All persons are granted certain rights by the constitution and by other statues. For example, constitutions of most countries provide the public the right to be free from unreasonable search and seizures. This right is based on the principle that everyone is entitled to a reasonable right to privacy. This page deals with the constitutional rights available in a search and seizure as well as the statutory rights available during an administrative agency investigation.
The Fourth Amendment to the U.S. Constitution guards against unlawful searches and seizures. The amendment specifies that searches and arrest warrants must be judicially sanctioned. The general constitutional rule is that there should be valid warrant for a valid search. However the right can be affected for various reasons like:
- emergencies,
- pervasively regulated activities,
- consent searches,
- searches of areas in open fields,
- searches accompanying administrative investigations, and
- searches of office of government employees.
Certain tests like urine and blood tests, and breathalyzer tests are also presumed to fall within the meaning of “search” by various judicial pronouncements. However, privacy of the person is to be maintained in such searches also.
Searches and arrest warrants must be limited to the specific information supplied by a person. Further searches and arrest warrants must be supported by probable cause. Probable cause in administrative searches refers to reasonable cause to search a person.
The amendment prohibits unreasonable seizure of any person, his/her home or personal property without a warrant. If the government questions a person in a public place, it will not amount to seizure. Also if a person’s freedom of movement is not restricted, then the person cannot be considered to be seized.
The government cannot detain a person even for a moment without reasonable, objective grounds.

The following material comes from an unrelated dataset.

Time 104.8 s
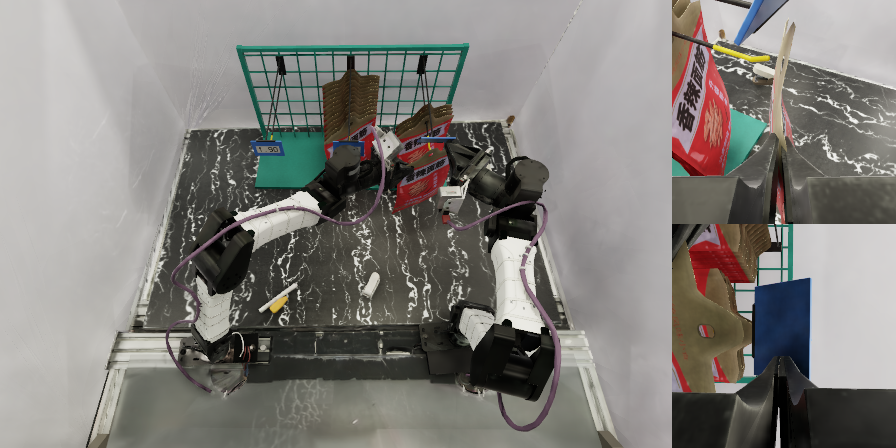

The fourth amendment to the constitution protects a person not only from unlawful searches and seizures, but also from having to disclose documents and other information. In the course of investigation, subpoenas are issued demanding production of documents. The main requirement of administrative subpoenas is that they must be limited in scope, relevant, and specific in order. This is to avoid unreasonable burden upon the persons to whom the subpoena is issued. The Fifth Amendment protection of self-incrimination is also available for a person against whom subpoena is issued. However, a witness cannot refuse to comply with the administrative agency’s order on the basis of the privilege of self-incrimination. However, the testimony or information so obtained cannot be used against the witness in any criminal cases.
The Fifth Amendment to the Constitution provides that no person should be deprived of life, liberty or property without due process of law. Generally, in investigations conducted by administrative agencies, due process rights are not considered since administrative agencies do not adjudicate legal rights. However, if an investigation directly affects or adjudicates the rights of a person, then due process rights should also be considered.
Though the U.S. Constitution does not confer right to counsel during administrative proceedings, the right to counsel is a statutory right according to the Federal Administrative Procedures Act.
Witnesses also enjoy certain privileges in an administrative investigation. One such privilege is the attorney-client privilege. Accordingly, confidential disclosures by a client to his attorney made to obtain legal opinion are privileged.
The constitutional rights of a person during an administrative investigation depend on:
- whether the person invoking its protection by his conduct “has ‘exhibited an actual (subjective) expectation of privacy, and
- whether the person’s expectation, viewed objectively, is “reasonable” or “justifiable.